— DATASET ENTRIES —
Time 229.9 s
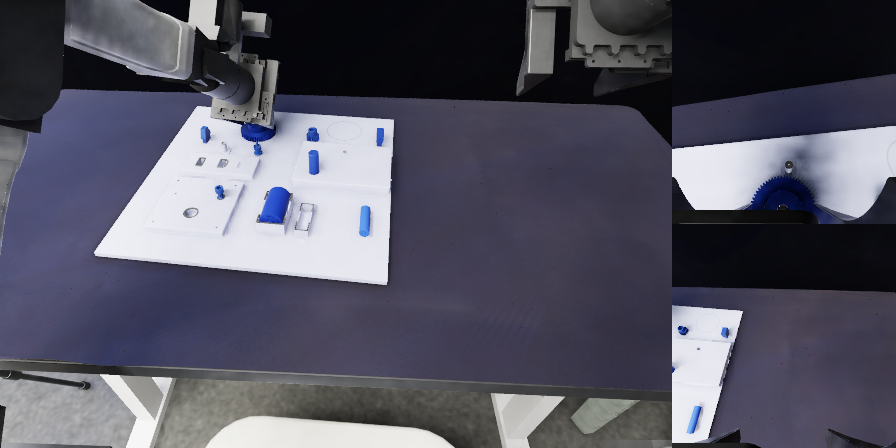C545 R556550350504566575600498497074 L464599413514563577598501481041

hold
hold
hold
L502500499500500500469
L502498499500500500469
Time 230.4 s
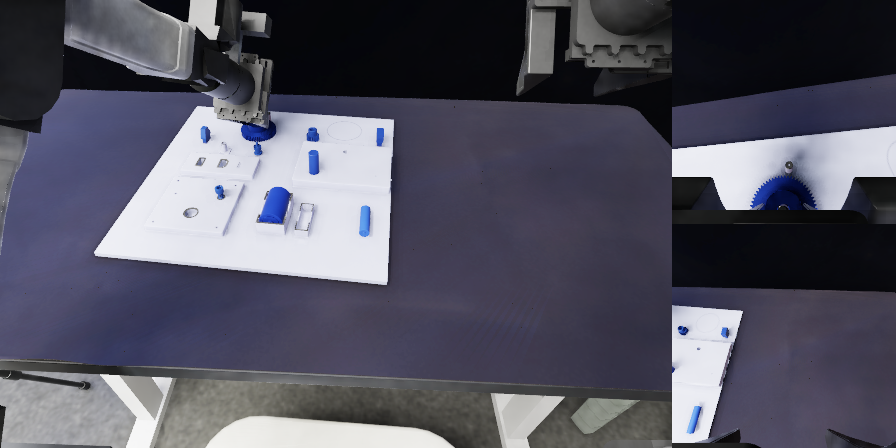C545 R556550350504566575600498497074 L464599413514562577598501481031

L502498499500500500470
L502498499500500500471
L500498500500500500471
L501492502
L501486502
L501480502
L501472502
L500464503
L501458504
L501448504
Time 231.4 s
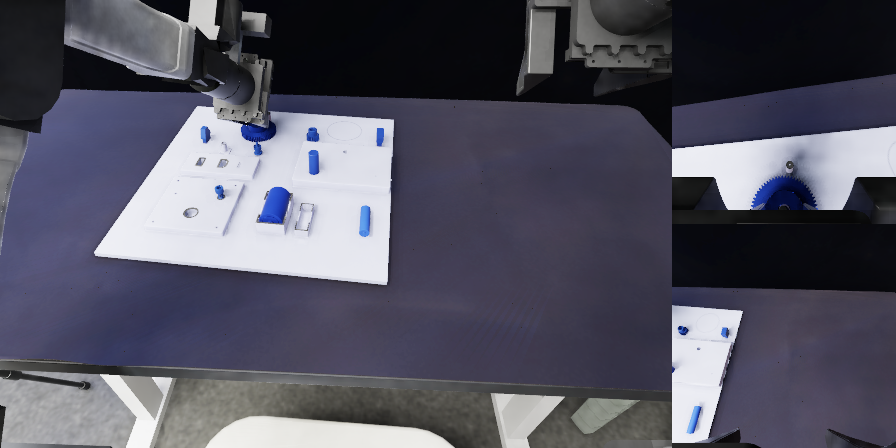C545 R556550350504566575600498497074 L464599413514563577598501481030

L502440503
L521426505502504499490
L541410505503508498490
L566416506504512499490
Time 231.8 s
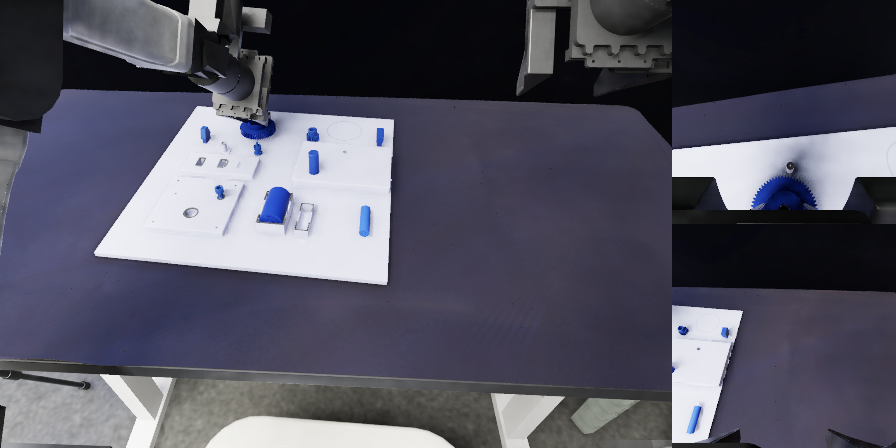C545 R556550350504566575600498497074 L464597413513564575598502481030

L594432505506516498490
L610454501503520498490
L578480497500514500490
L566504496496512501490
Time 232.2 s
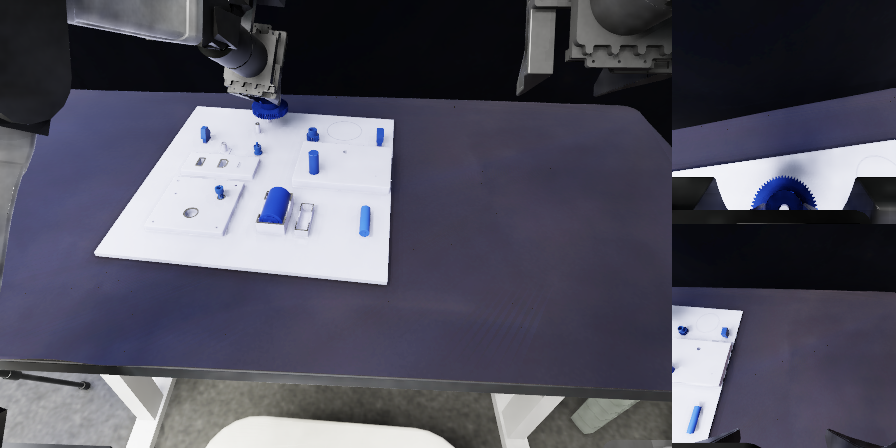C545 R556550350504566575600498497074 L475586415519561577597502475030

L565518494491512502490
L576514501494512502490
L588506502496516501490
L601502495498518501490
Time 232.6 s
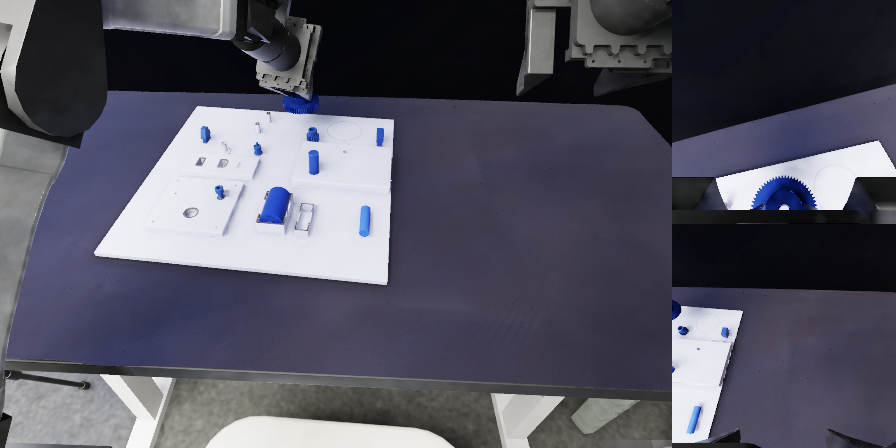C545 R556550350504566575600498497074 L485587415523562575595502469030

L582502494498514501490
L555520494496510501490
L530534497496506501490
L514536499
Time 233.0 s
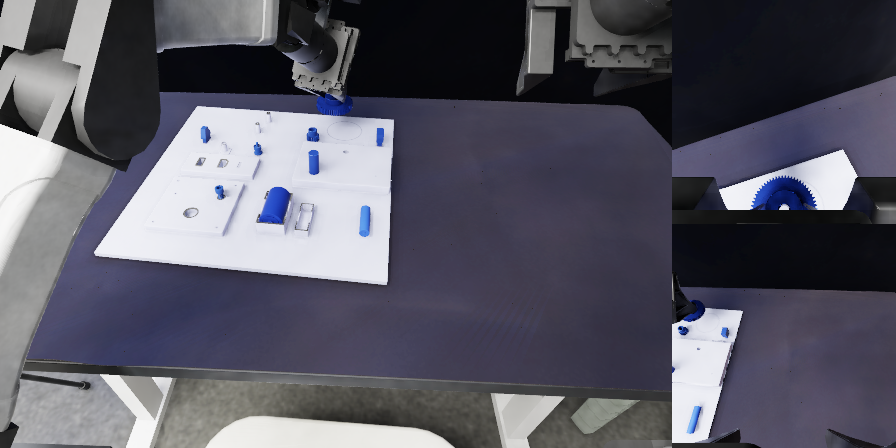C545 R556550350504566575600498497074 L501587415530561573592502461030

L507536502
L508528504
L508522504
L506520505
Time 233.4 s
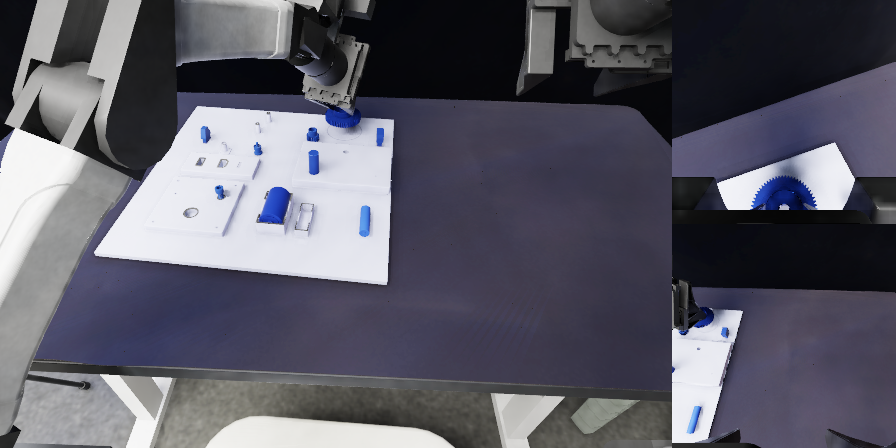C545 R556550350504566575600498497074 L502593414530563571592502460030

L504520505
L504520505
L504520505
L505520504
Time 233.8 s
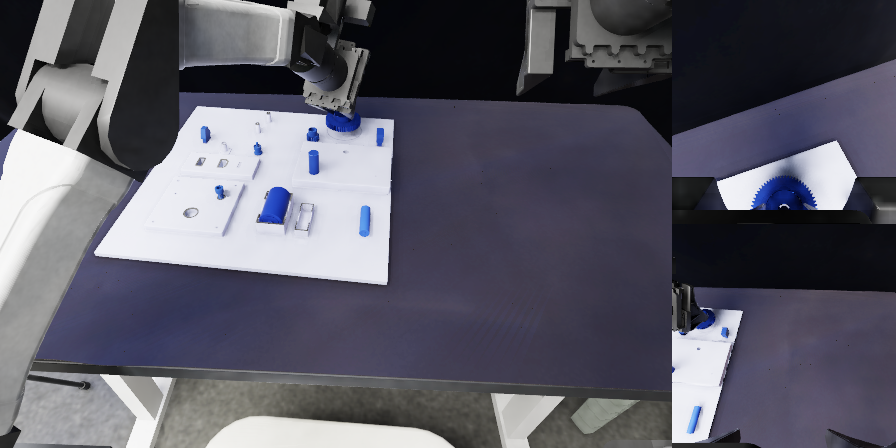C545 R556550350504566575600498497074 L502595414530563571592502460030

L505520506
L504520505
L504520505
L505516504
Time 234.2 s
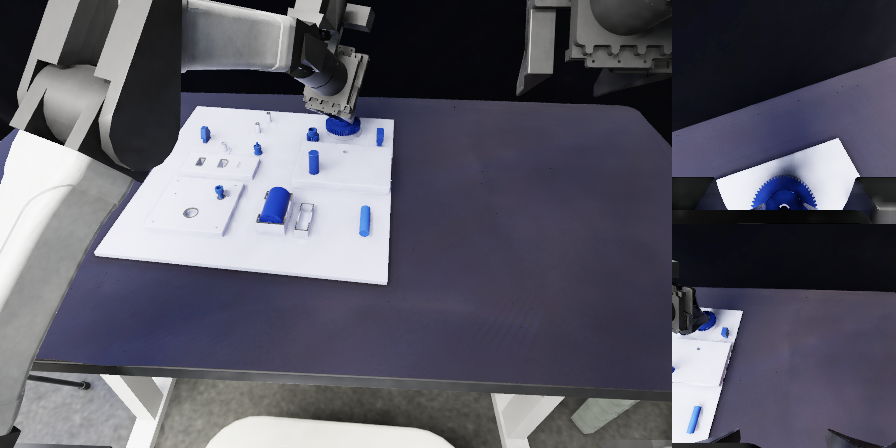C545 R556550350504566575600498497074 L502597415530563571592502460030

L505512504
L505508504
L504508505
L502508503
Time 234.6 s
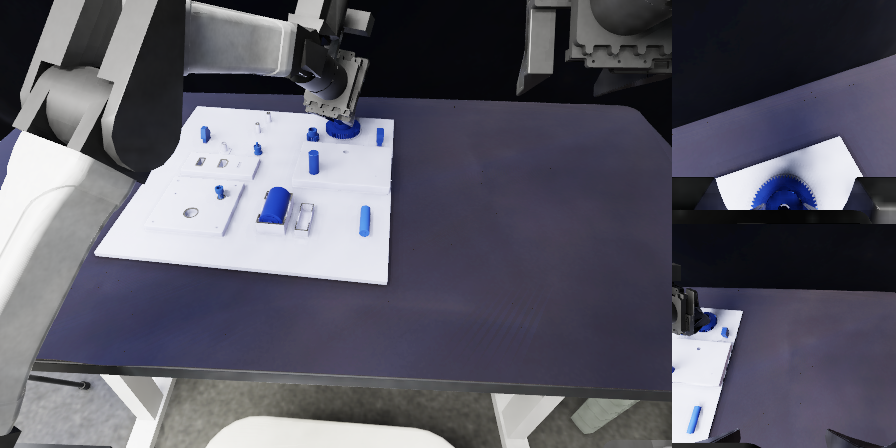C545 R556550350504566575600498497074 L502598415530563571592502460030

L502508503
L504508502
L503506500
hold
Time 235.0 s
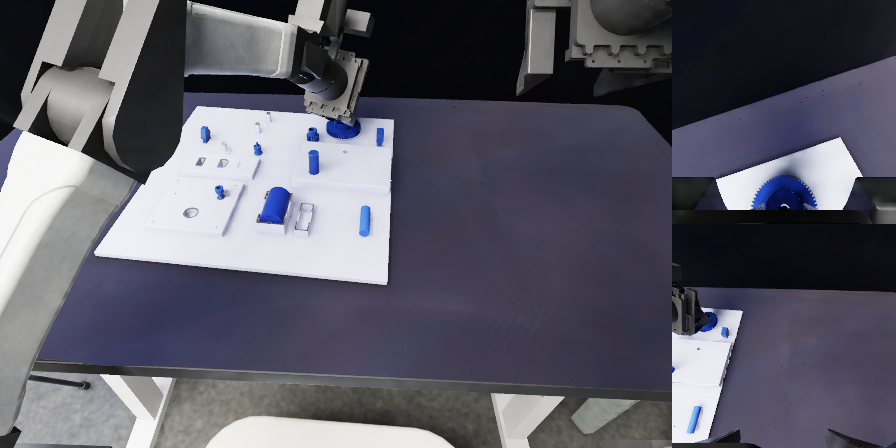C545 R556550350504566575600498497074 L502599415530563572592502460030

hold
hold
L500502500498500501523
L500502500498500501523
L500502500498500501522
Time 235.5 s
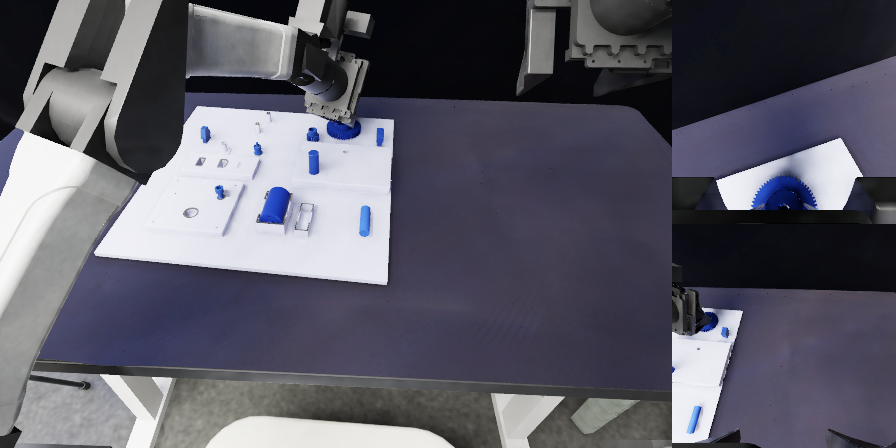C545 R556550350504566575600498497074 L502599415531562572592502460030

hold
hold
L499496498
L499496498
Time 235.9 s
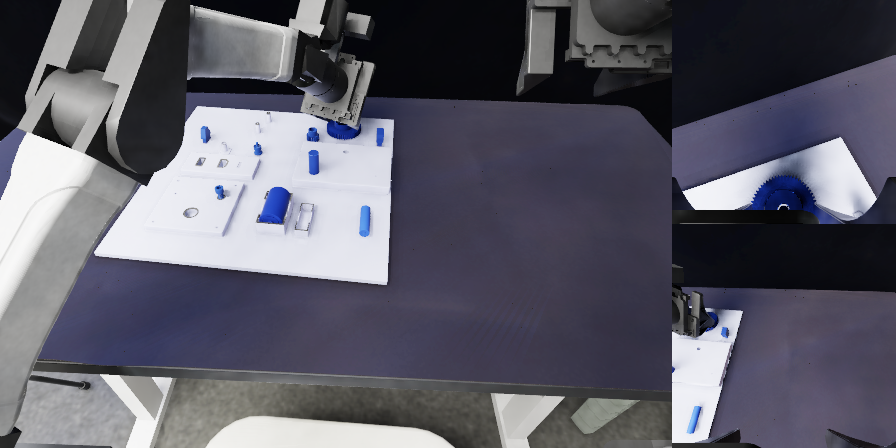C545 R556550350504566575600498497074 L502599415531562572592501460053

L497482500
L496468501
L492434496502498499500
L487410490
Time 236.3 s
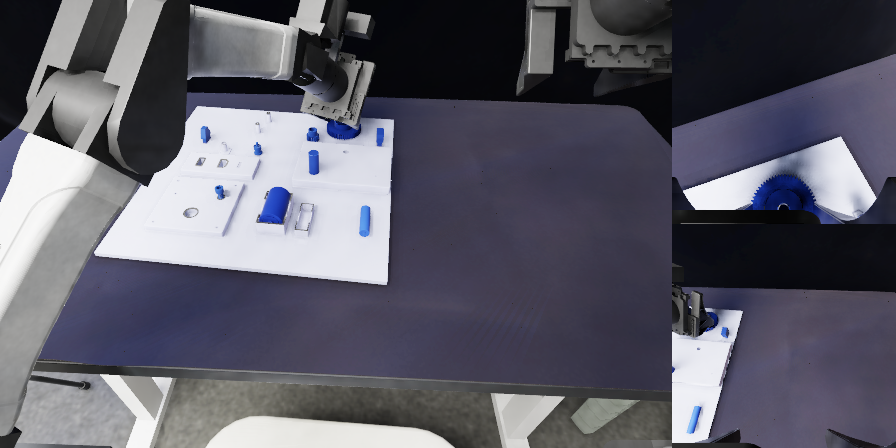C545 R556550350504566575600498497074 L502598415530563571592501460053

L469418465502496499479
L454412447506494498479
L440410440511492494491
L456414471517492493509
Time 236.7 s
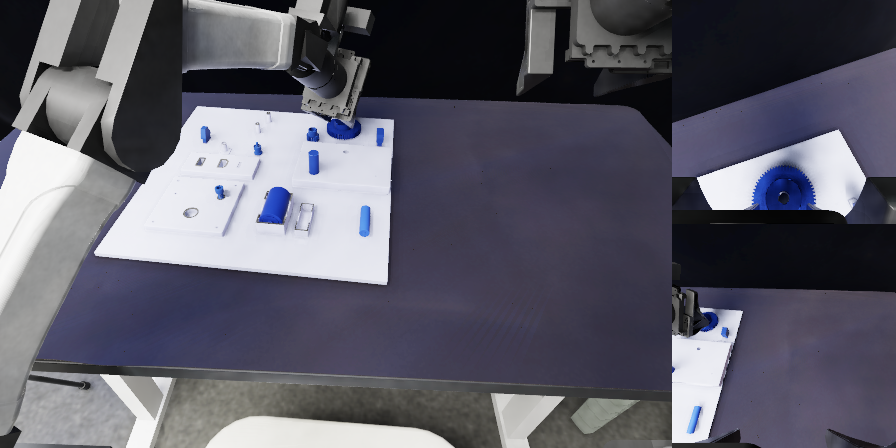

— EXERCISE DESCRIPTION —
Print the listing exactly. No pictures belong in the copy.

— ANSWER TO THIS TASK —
Time 229.9 s
C545 R556550350504566575600498497074 L464599413514563577598501481041

hold
hold
hold
L502500499500500500469
L502498499500500500469
Time 230.4 s
C545 R556550350504566575600498497074 L464599413514562577598501481031

L502498499500500500470
L502498499500500500471
L500498500500500500471
L501492502
L501486502
L501480502
L501472502
L500464503
L501458504
L501448504
Time 231.4 s
C545 R556550350504566575600498497074 L464599413514563577598501481030

L502440503
L521426505502504499490
L541410505503508498490
L566416506504512499490
Time 231.8 s
C545 R556550350504566575600498497074 L464597413513564575598502481030

L594432505506516498490
L610454501503520498490
L578480497500514500490
L566504496496512501490
Time 232.2 s
C545 R556550350504566575600498497074 L475586415519561577597502475030

L565518494491512502490
L576514501494512502490
L588506502496516501490
L601502495498518501490
Time 232.6 s
C545 R556550350504566575600498497074 L485587415523562575595502469030

L582502494498514501490
L555520494496510501490
L530534497496506501490
L514536499
Time 233.0 s
C545 R556550350504566575600498497074 L501587415530561573592502461030

L507536502
L508528504
L508522504
L506520505
Time 233.4 s
C545 R556550350504566575600498497074 L502593414530563571592502460030

L504520505
L504520505
L504520505
L505520504
Time 233.8 s
C545 R556550350504566575600498497074 L502595414530563571592502460030

L505520506
L504520505
L504520505
L505516504
Time 234.2 s
C545 R556550350504566575600498497074 L502597415530563571592502460030

L505512504
L505508504
L504508505
L502508503
Time 234.6 s
C545 R556550350504566575600498497074 L502598415530563571592502460030

L502508503
L504508502
L503506500
hold
Time 235.0 s
C545 R556550350504566575600498497074 L502599415530563572592502460030

hold
hold
L500502500498500501523
L500502500498500501523
L500502500498500501522
Time 235.5 s
C545 R556550350504566575600498497074 L502599415531562572592502460030

hold
hold
L499496498
L499496498
Time 235.9 s
C545 R556550350504566575600498497074 L502599415531562572592501460053

L497482500
L496468501
L492434496502498499500
L487410490
Time 236.3 s
C545 R556550350504566575600498497074 L502598415530563571592501460053

L469418465502496499479
L454412447506494498479
L440410440511492494491
L456414471517492493509
Time 236.7 s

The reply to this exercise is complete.